The International Monetary Fund (IMF) recommended on Tuesday that Morocco’s central bank, Bank Al-Maghrib (BAM), adopt inflation-targeting measures and that the Moroccan government broaden the tax base and reduce transfers to state-owned enterprises to strengthen fiscal stability.
The IMF’s recommendations come on the heels of this year’s 2025 Article IV consultations conducted by an IMF team led by Roberto Cardarelli with senior Moroccan government officials, BAM, and representatives of the public and private sectors, which took place in Rabat from January 27 to February 7.
With inflation stabilizing at around 2%, the IMF advised BAM to continue developing an inflation-targeting framework. The report noted that the bank’s current, neutral monetary policy remains appropriate, but future interest rate adjustments should be data-driven to maintain economic stability.
Morocco’s tax reforms have led to higher-than-expected revenues, helping to lower the fiscal deficit to 4.1% of GDP, below the 4.3% originally projected in the 2024 budget. However, the IMF highlighted the need for further fiscal adjustments to ensure sustainable debt reduction.
The report recommended that Morocco use additional tax revenues to accelerate debt reduction and bring it closer to pre-pandemic levels, to continue expanding the tax base and improve spending efficiency, to reduce public transfers to state-owned enterprises, and to extend the use of the Unified Social Registry (RSU) to enhance targeted social assistance.
The IMF highlighted the urgency of addressing unemployment, particularly for workers displaced from the agricultural sector due to recurring drought. It called for active labor market policies to support job transitions and workforce integration.

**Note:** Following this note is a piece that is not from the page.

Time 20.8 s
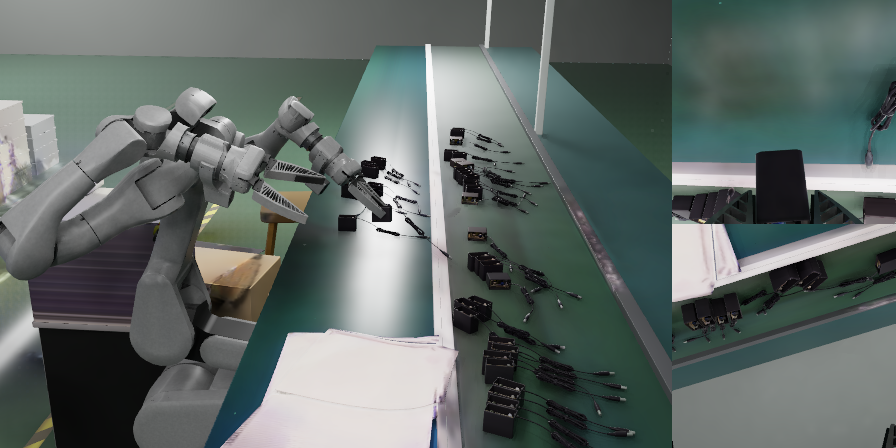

To boost small and medium-sized enterprises (SMEs) and encourage private sector growth, the IMF recommended strengthening SME support programs under the New Investment Charter, enhancing the role of regional investment centers to provide better financial and technical assistance, reforming the labor code, tax system, and regulatory framework to eliminate barriers preventing businesses from expanding and advancing the state-owned enterprise (SOE) reform to ensure fair competition among public and private firms.
The IMF commended Morocco for incorporating climate risk assessments into its medium-term fiscal planning. It also encouraged greater transparency in assessing the financial risks associated with Public-Private Partnerships (PPPs), particularly as Morocco expands the use of PPPs in infrastructure development projects.
During the consultations, Cardarelli applauded Morocco’s commitment to economic reforms and expressed the team’s appreciation for having had constructive discussions.
The IMF’s recommendations further Morocco’s long-term economic strategy that relies on monetary stability, fiscal discipline, and structural reforms to enhance economic resilience and drive sustainable growth.